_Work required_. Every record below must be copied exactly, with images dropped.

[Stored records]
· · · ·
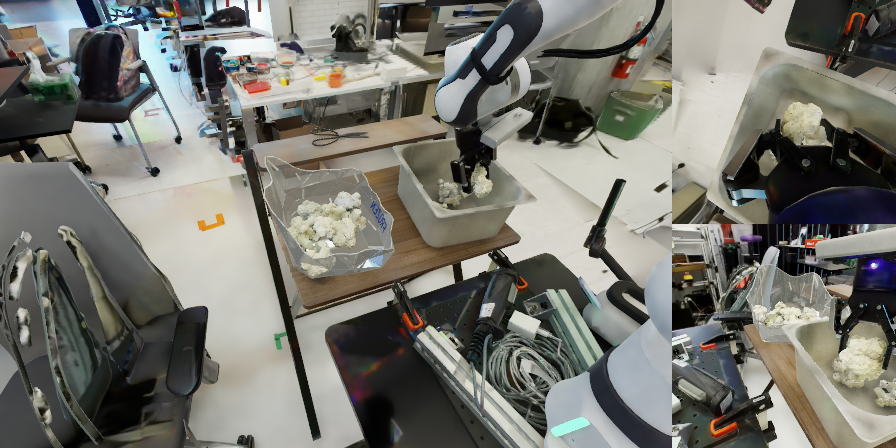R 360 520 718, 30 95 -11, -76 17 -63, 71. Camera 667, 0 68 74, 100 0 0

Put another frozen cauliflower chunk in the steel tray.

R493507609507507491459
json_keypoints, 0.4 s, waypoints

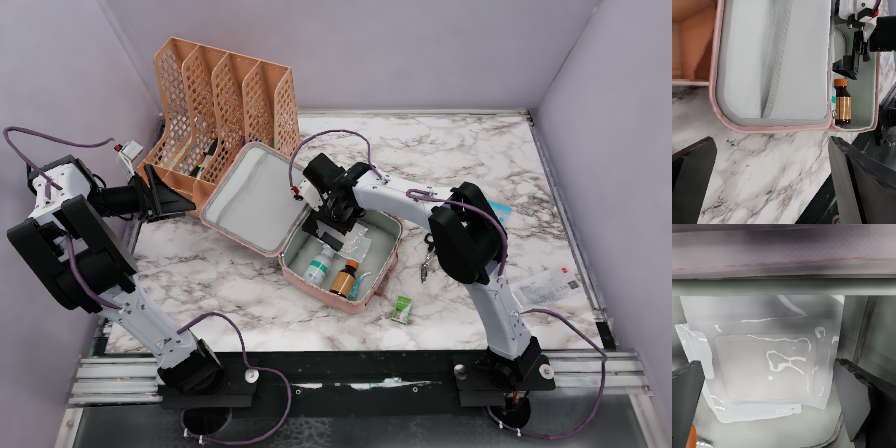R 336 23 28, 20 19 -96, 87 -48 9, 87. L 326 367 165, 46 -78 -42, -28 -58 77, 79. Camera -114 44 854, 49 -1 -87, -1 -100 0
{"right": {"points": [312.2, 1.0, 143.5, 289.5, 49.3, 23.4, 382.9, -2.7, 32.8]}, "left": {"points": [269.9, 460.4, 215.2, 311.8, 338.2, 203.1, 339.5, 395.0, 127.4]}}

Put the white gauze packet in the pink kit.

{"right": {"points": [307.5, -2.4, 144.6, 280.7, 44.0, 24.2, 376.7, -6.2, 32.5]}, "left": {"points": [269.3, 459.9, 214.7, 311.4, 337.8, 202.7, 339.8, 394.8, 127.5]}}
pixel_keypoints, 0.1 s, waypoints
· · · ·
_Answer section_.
R 360 520 718, 30 95 -11, -76 17 -63, 71. Camera 667, 0 68 74, 100 0 0

Put another frozen cauliflower chunk in the steel tray.

R493507609507507491459
json_keypoints, 0.4 s, waypoints

R 336 23 28, 20 19 -96, 87 -48 9, 87. L 326 367 165, 46 -78 -42, -28 -58 77, 79. Camera -114 44 854, 49 -1 -87, -1 -100 0
{"right": {"points": [312.2, 1.0, 143.5, 289.5, 49.3, 23.4, 382.9, -2.7, 32.8]}, "left": {"points": [269.9, 460.4, 215.2, 311.8, 338.2, 203.1, 339.5, 395.0, 127.4]}}

Put the white gauze packet in the pink kit.

{"right": {"points": [307.5, -2.4, 144.6, 280.7, 44.0, 24.2, 376.7, -6.2, 32.5]}, "left": {"points": [269.3, 459.9, 214.7, 311.4, 337.8, 202.7, 339.8, 394.8, 127.5]}}
pixel_keypoints, 0.1 s, waypoints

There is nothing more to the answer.